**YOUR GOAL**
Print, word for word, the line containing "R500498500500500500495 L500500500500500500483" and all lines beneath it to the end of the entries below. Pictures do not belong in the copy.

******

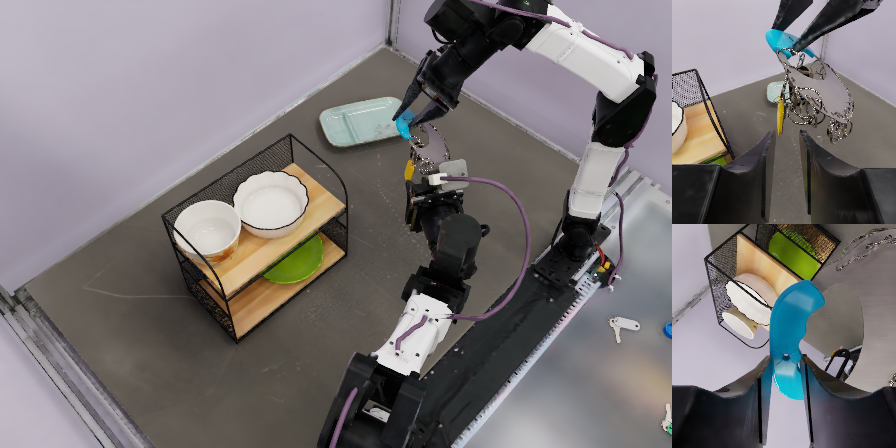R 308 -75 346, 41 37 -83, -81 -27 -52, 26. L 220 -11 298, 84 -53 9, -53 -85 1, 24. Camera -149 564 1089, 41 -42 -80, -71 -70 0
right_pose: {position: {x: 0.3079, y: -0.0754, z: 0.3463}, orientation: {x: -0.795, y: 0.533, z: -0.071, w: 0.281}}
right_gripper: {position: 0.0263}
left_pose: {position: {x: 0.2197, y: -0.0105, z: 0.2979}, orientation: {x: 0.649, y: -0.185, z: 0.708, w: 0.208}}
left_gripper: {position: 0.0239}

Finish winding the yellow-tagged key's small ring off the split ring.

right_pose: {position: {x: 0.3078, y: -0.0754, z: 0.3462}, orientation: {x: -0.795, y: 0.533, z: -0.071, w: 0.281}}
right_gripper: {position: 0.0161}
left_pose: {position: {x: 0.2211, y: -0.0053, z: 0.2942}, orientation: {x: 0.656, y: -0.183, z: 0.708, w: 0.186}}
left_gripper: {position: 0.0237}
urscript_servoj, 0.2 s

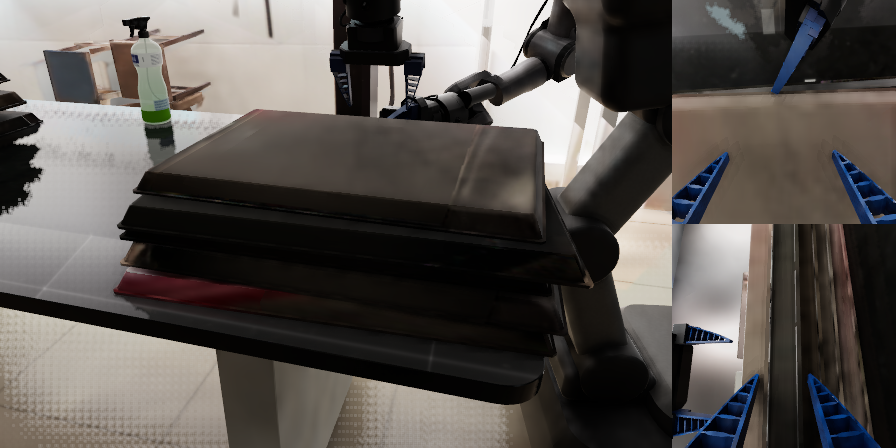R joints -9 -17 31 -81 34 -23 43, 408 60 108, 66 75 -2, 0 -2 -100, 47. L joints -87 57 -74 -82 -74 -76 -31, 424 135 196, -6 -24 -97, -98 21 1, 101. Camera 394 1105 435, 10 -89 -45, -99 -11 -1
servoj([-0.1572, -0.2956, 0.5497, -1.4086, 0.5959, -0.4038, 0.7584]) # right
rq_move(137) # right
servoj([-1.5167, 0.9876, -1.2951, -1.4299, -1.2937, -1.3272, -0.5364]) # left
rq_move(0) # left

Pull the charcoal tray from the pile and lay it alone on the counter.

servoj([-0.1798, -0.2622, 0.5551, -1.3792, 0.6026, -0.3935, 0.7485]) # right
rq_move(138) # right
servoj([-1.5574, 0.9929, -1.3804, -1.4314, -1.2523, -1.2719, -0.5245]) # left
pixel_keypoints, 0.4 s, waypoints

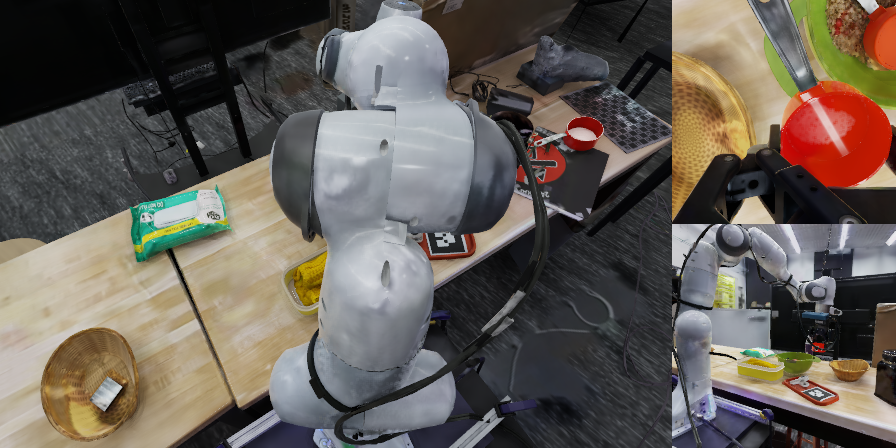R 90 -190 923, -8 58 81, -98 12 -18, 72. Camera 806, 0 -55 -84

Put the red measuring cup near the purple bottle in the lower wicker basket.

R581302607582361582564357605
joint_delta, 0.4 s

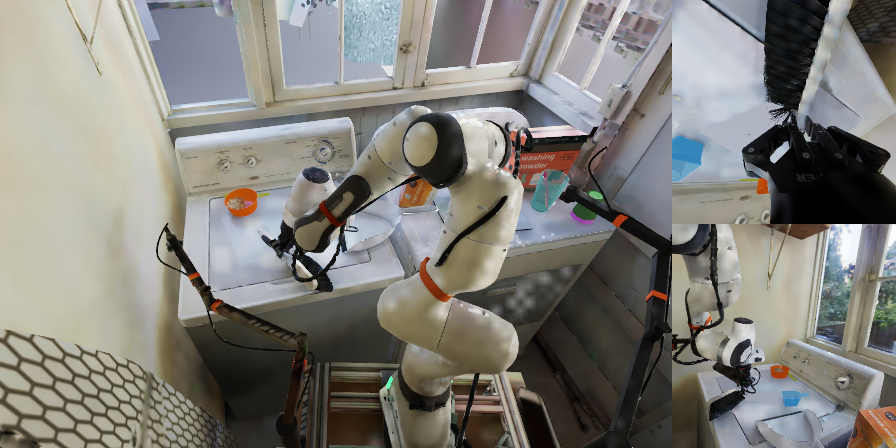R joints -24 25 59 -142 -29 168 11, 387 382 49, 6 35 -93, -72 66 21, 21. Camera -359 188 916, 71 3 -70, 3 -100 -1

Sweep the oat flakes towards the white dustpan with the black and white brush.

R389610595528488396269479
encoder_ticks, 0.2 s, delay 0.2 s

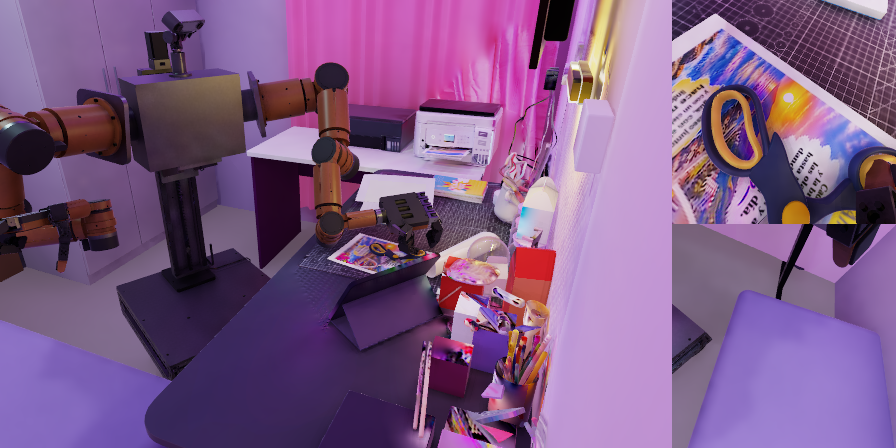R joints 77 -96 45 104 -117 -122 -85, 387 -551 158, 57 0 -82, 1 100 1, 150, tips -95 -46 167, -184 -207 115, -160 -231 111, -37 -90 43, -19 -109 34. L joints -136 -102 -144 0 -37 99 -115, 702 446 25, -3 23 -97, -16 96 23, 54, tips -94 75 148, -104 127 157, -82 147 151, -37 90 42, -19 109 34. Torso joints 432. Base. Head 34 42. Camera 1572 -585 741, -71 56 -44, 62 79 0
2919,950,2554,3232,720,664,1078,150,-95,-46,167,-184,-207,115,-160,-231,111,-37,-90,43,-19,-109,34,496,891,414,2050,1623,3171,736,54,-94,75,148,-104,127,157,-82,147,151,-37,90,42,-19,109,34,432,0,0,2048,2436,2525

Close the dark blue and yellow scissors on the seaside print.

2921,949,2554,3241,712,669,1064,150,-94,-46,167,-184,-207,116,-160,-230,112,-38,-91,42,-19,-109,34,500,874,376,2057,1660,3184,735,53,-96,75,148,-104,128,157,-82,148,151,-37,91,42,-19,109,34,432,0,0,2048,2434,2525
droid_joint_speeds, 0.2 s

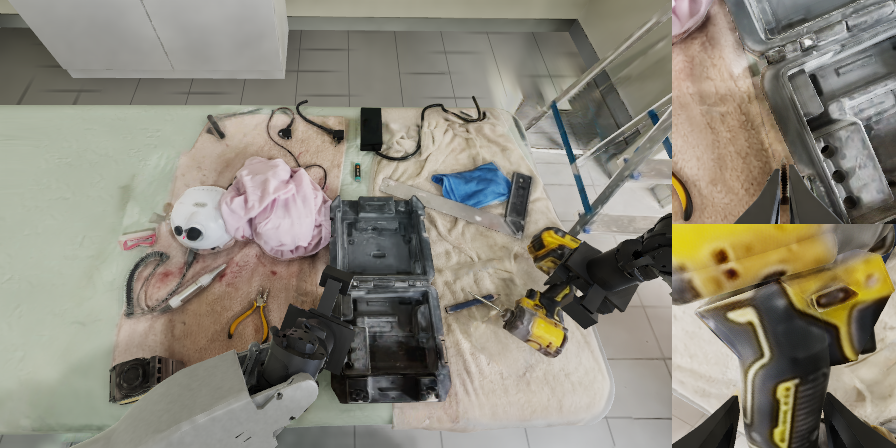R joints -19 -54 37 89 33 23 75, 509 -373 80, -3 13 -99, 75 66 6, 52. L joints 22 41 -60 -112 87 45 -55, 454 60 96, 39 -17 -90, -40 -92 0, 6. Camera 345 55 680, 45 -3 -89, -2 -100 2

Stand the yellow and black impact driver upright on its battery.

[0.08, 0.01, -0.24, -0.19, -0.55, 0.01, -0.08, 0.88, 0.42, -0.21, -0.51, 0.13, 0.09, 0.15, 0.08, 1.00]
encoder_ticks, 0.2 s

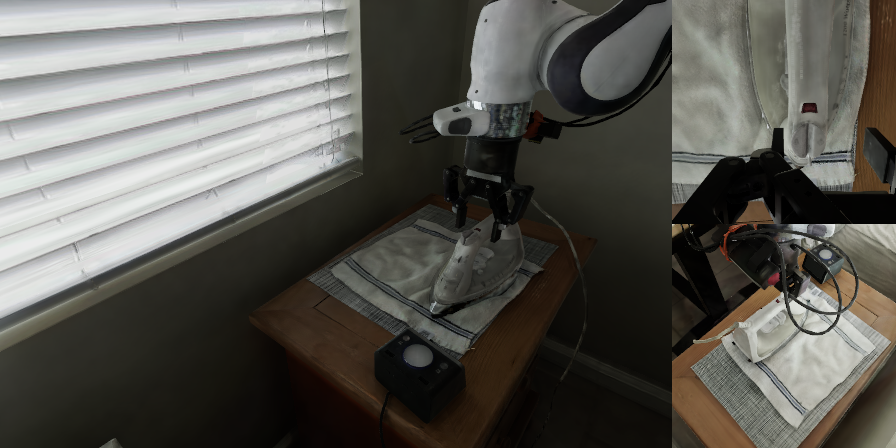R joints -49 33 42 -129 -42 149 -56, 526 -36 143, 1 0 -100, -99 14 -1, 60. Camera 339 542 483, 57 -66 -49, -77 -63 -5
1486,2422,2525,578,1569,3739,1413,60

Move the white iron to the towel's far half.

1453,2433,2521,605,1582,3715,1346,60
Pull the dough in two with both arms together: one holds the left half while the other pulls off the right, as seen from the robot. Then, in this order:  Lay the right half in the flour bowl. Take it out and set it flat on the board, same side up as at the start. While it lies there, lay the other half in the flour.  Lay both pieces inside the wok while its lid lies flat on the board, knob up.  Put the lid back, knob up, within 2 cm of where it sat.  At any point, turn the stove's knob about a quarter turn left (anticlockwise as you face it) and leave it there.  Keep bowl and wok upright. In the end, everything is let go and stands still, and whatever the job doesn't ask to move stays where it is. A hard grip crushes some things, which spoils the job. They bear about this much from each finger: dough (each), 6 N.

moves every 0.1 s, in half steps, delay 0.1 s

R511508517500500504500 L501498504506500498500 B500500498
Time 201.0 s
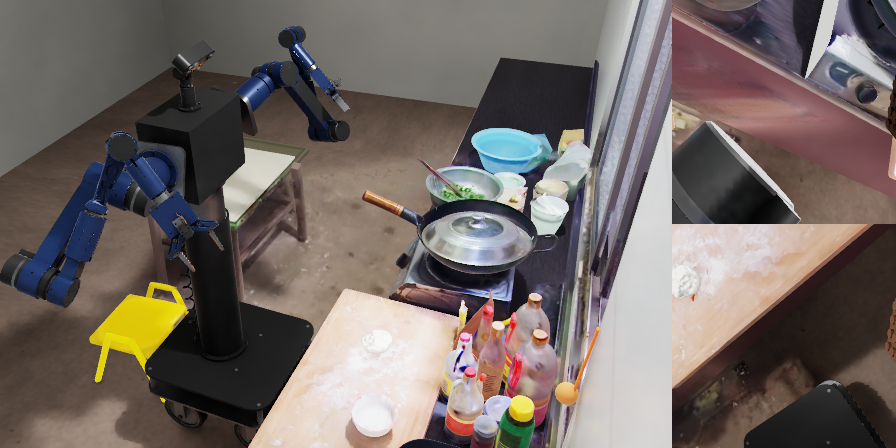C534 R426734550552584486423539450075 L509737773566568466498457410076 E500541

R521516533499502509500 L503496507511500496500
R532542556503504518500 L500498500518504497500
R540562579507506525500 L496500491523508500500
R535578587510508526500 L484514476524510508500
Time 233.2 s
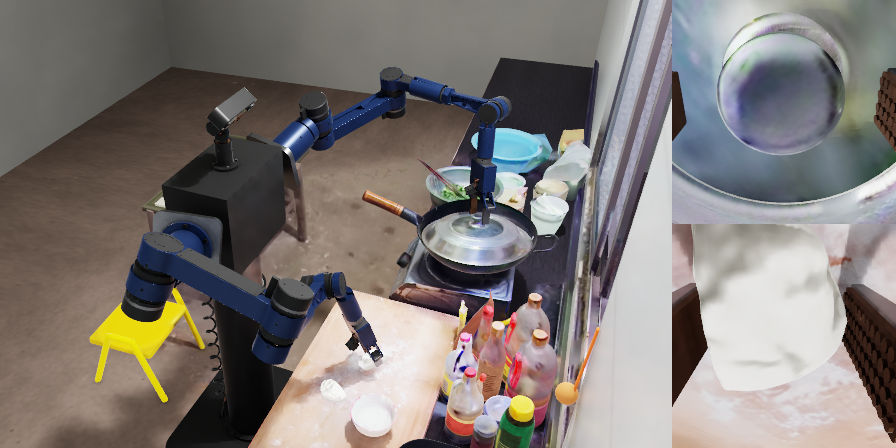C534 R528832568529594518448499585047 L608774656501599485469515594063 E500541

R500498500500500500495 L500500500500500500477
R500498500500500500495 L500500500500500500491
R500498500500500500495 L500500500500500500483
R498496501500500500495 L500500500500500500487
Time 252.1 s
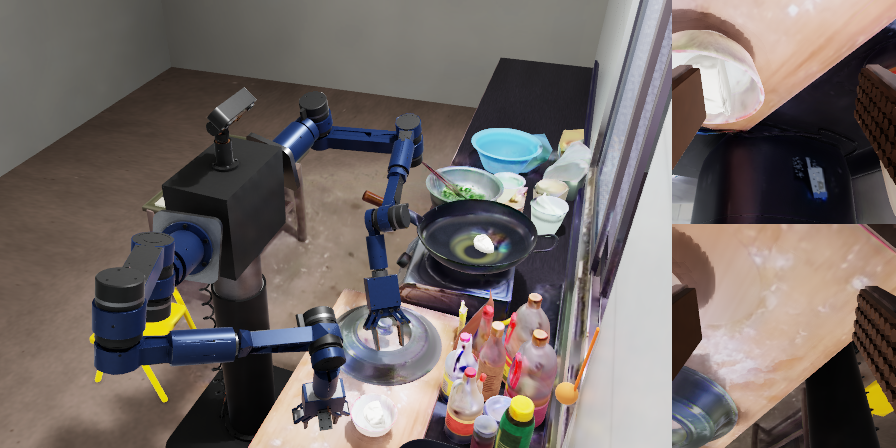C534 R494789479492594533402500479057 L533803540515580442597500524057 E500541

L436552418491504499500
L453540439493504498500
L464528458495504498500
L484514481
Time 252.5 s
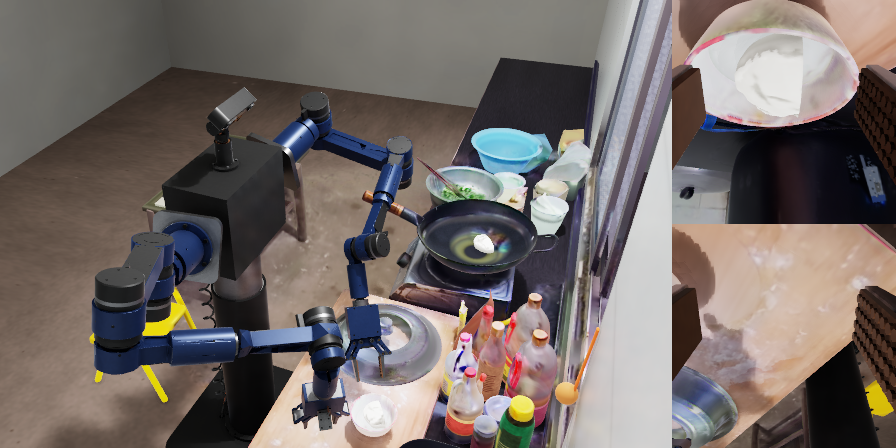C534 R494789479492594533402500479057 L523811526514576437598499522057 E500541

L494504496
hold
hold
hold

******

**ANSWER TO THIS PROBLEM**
R500498500500500500495 L500500500500500500483
R498496501500500500495 L500500500500500500487
Time 252.1 s
C534 R494789479492594533402500479057 L533803540515580442597500524057 E500541

L436552418491504499500
L453540439493504498500
L464528458495504498500
L484514481
Time 252.5 s
C534 R494789479492594533402500479057 L523811526514576437598499522057 E500541

L494504496
hold
hold
hold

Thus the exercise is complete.